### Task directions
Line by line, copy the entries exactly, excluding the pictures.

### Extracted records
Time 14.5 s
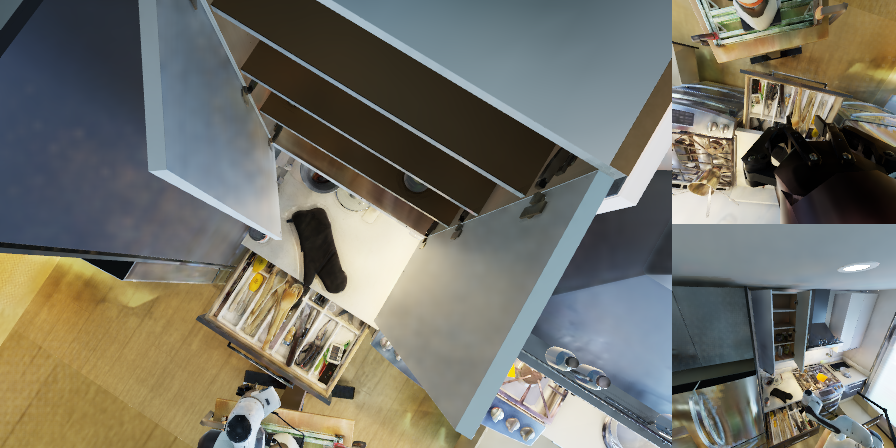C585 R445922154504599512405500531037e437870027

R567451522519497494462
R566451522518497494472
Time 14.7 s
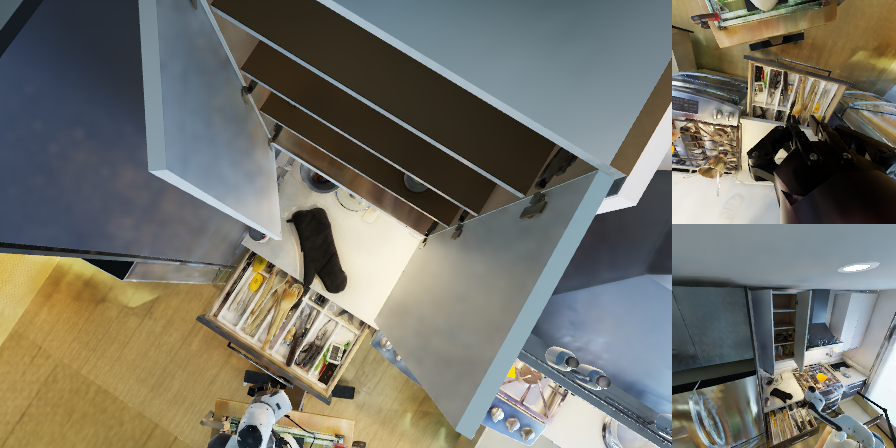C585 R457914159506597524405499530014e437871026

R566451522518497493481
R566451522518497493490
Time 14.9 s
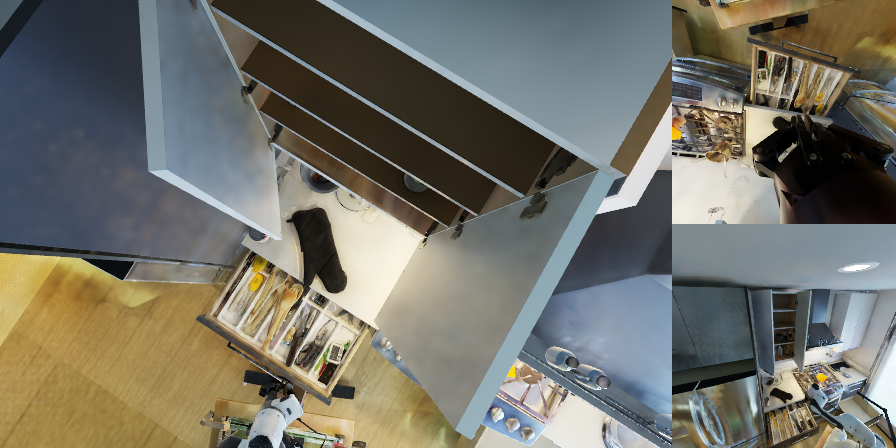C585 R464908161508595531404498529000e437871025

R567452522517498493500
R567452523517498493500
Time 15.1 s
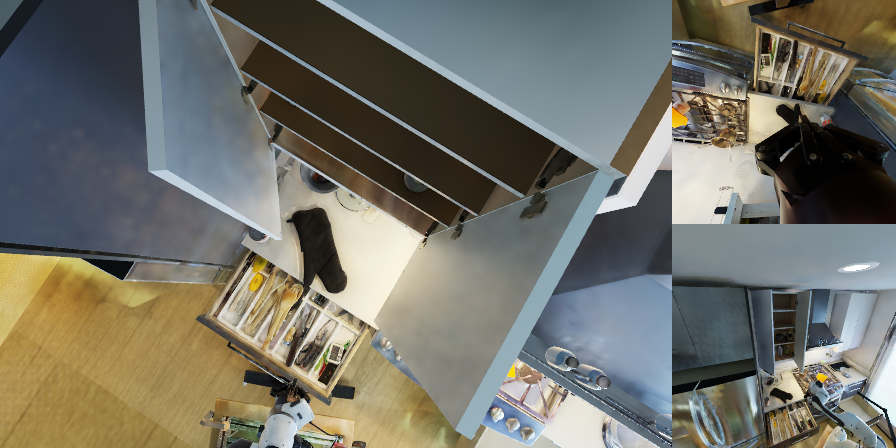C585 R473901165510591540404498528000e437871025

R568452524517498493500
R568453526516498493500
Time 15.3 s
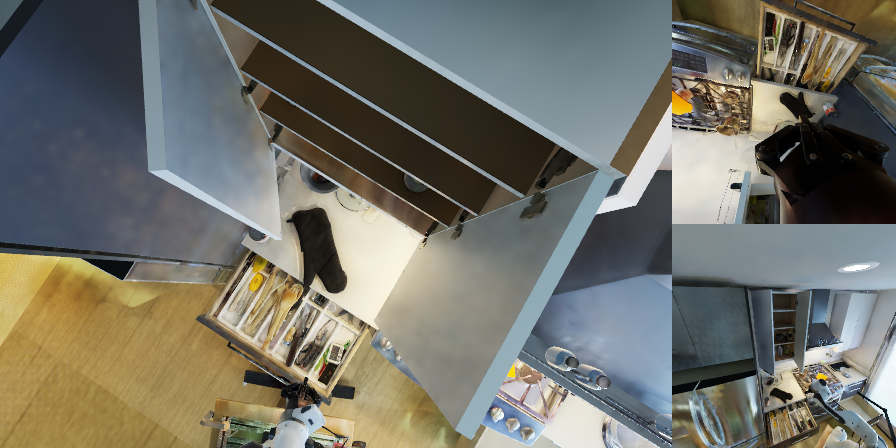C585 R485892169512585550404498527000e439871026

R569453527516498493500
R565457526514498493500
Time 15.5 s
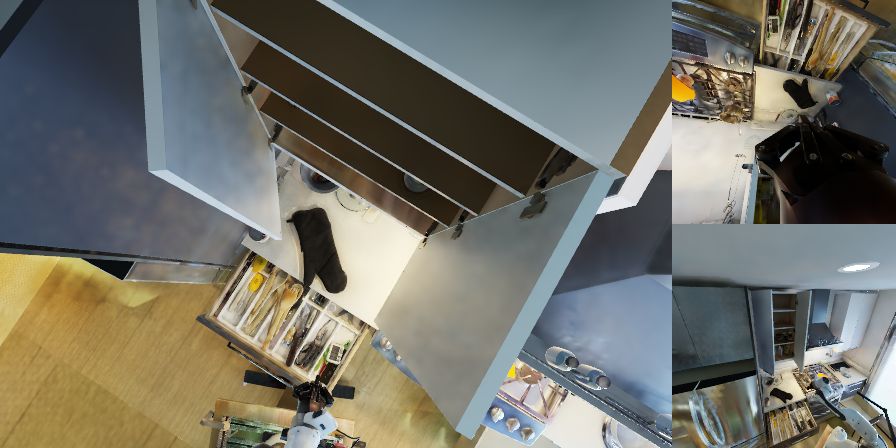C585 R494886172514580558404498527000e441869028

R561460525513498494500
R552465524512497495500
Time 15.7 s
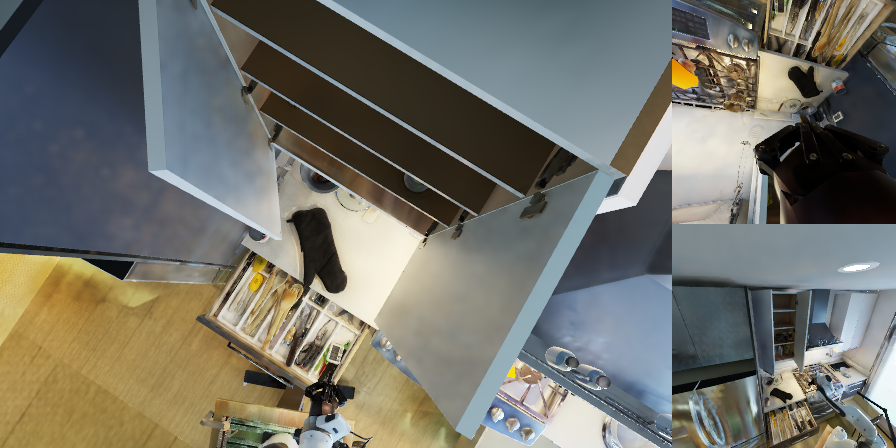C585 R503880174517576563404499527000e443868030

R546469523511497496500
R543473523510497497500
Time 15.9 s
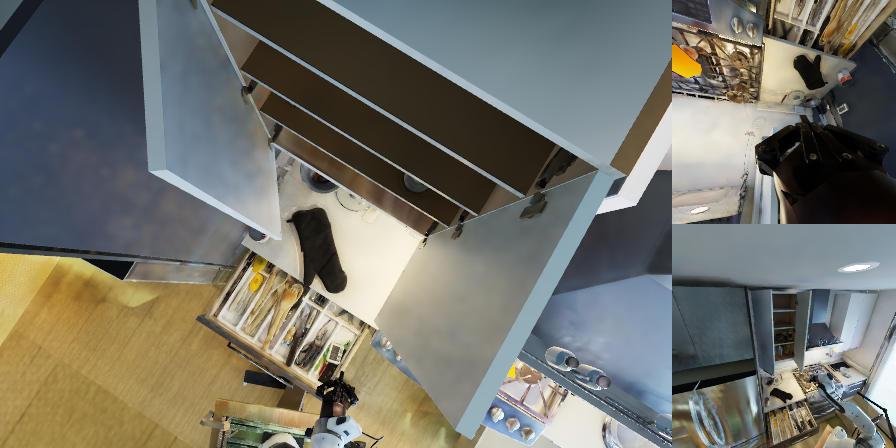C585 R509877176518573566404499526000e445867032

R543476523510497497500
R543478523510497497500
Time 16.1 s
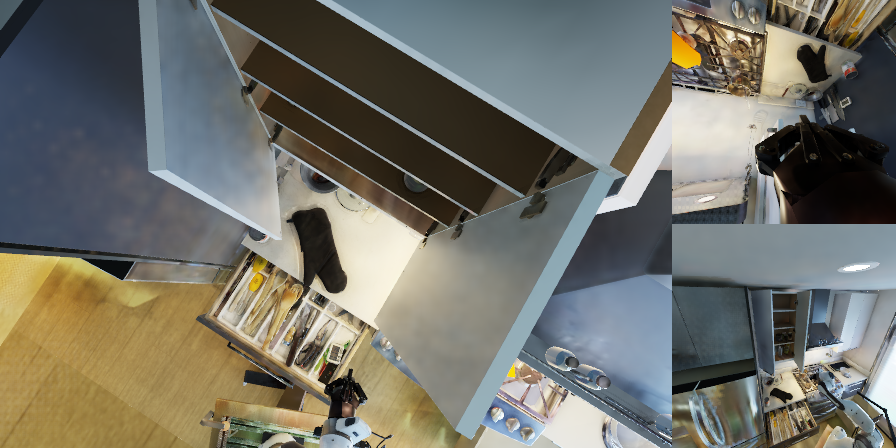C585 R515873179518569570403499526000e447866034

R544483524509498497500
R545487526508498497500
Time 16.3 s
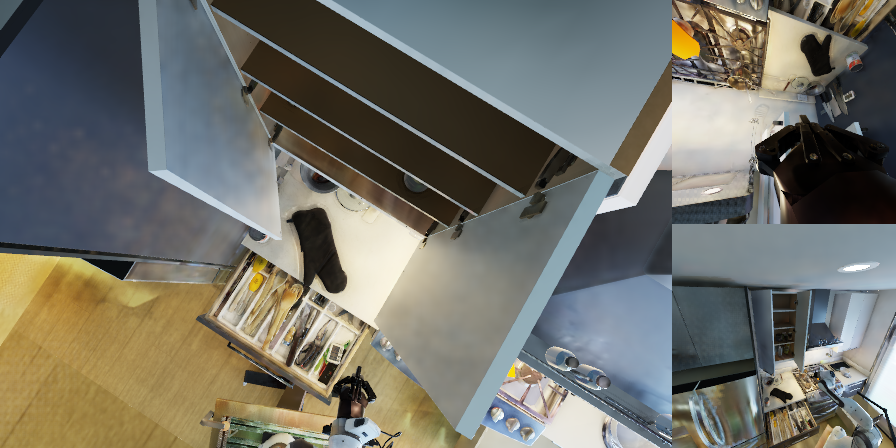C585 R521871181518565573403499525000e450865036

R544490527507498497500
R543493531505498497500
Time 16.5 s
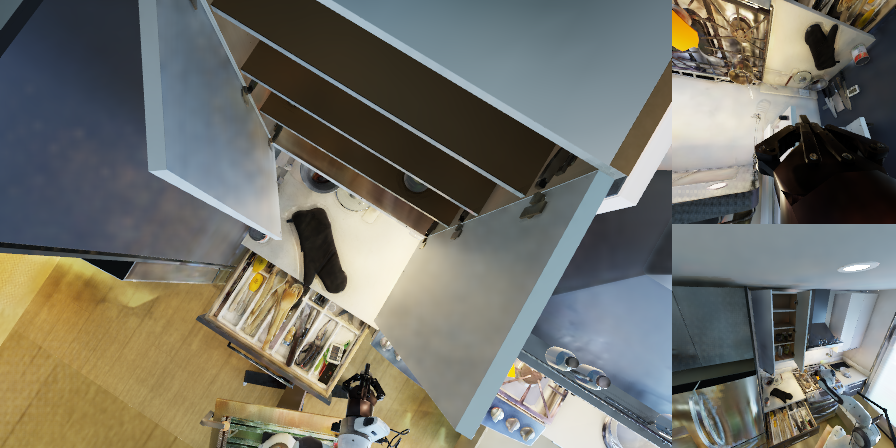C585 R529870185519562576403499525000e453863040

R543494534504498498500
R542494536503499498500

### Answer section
Time 14.5 s
C585 R445922154504599512405500531037e437870027

R567451522519497494462
R566451522518497494472
Time 14.7 s
C585 R457914159506597524405499530014e437871026

R566451522518497493481
R566451522518497493490
Time 14.9 s
C585 R464908161508595531404498529000e437871025

R567452522517498493500
R567452523517498493500
Time 15.1 s
C585 R473901165510591540404498528000e437871025

R568452524517498493500
R568453526516498493500
Time 15.3 s
C585 R485892169512585550404498527000e439871026

R569453527516498493500
R565457526514498493500
Time 15.5 s
C585 R494886172514580558404498527000e441869028

R561460525513498494500
R552465524512497495500
Time 15.7 s
C585 R503880174517576563404499527000e443868030

R546469523511497496500
R543473523510497497500
Time 15.9 s
C585 R509877176518573566404499526000e445867032

R543476523510497497500
R543478523510497497500
Time 16.1 s
C585 R515873179518569570403499526000e447866034

R544483524509498497500
R545487526508498497500
Time 16.3 s
C585 R521871181518565573403499525000e450865036

R544490527507498497500
R543493531505498497500
Time 16.5 s
C585 R529870185519562576403499525000e453863040

R543494534504498498500
R542494536503499498500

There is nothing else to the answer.